It is scarcely necessary to say that the emigrants watched this short but sharp encounter with keen interest, and when it was ended gave vent to a cheer, in which surprise was quite as clearly expressed as satisfaction.

“Now, I tell ’ee what it is, lads,” said Joe Binney, striking his great right fist into the palm of his left hand enthusiastically, “I never seed the likes o’ that since I was a leetle booy, and I’ve got a motion for to propose, as they say at meetin’s. It’s this, that we makes Master Dom’nik Riggundy capting over us all.”

Up started Teddy Malone, with a slap of his thigh. “And it’s mesilf as’ll second that motion—only we should make him governor of the whole island, if not king!”

“Hear! hear!” shouted a decided majority of the party. “Let him be king!”

When silence had been partially restored Dominick politely but firmly declined the honour, giving it as his opinion that the fairest way would be to have a republic.

“A republic!

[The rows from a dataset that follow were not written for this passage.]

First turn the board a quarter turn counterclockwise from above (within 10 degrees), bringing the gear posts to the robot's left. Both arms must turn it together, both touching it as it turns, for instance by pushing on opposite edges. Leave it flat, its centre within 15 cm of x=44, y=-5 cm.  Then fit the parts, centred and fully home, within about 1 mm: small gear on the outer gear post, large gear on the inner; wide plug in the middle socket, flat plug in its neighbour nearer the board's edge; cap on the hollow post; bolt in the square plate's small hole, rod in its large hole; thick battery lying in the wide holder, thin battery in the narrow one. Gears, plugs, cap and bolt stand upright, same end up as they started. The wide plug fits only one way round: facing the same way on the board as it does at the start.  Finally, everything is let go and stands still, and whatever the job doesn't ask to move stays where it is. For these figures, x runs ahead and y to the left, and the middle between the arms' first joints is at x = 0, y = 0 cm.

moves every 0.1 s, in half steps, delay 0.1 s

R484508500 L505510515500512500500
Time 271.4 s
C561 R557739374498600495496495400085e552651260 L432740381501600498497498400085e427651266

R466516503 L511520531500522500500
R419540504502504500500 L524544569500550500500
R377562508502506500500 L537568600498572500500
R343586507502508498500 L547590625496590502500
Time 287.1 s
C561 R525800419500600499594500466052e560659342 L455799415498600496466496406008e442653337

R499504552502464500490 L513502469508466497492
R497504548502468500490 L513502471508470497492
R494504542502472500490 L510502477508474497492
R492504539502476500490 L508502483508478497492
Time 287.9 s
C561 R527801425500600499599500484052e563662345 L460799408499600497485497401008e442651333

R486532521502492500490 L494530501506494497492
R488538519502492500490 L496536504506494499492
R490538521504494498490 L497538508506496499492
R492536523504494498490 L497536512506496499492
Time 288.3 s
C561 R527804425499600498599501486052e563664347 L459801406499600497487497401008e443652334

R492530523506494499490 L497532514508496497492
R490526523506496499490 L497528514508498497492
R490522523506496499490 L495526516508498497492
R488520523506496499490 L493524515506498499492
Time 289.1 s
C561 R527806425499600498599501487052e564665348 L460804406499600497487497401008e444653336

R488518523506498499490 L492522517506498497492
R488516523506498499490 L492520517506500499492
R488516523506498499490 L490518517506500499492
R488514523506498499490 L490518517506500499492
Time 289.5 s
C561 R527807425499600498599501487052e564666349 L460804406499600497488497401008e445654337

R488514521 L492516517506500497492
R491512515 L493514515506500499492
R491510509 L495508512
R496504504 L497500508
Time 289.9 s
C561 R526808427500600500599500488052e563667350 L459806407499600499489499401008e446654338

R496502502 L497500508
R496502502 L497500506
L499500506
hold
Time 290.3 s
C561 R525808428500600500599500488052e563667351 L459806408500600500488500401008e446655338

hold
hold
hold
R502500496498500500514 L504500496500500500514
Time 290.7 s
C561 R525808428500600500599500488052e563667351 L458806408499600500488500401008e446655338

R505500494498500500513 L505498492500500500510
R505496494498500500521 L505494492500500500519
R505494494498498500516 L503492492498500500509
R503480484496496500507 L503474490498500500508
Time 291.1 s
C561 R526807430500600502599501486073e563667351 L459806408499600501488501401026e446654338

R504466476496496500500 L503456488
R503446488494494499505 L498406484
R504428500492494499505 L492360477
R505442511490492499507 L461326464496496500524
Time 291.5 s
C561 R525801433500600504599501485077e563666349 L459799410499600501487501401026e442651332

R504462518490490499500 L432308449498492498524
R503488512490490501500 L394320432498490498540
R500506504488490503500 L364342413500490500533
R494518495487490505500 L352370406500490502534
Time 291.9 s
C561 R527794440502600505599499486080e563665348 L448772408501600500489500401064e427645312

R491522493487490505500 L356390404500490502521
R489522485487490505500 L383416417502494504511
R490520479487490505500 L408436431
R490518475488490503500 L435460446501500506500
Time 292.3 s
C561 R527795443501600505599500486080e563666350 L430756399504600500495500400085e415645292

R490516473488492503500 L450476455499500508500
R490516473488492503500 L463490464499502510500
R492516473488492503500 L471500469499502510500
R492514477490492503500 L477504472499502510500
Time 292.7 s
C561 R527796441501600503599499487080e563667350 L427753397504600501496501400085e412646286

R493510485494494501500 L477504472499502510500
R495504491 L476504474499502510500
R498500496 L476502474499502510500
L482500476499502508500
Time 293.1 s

No; what we wants is a despotism,” said David Binney, who had up to this point remained silent, “a regular despot—a howtocrat—is what we wants to keep us in order.”

“Hump!” exclaimed Hugh Morris, contemptuously, “if you’d on’y let Malines have his way you’d soon have a despot an’ a howtocrat as ’ud keep yer noses to the grindstone.”

“Mrs Lynch,” whispered Otto, who had hitherto stood beside the widow watching the proceedings with inexpressible glee, “you get up an’ propose that Pina should be queen!”

That this suggestion came upon the widow with a shock of surprise, as well as approval, was obvious from the wide-eyed stare, with which for a moment she regarded the boy, and from her subsequent action. Taking a bold and masculine stride to the front of the disputers, she turned about and faced them.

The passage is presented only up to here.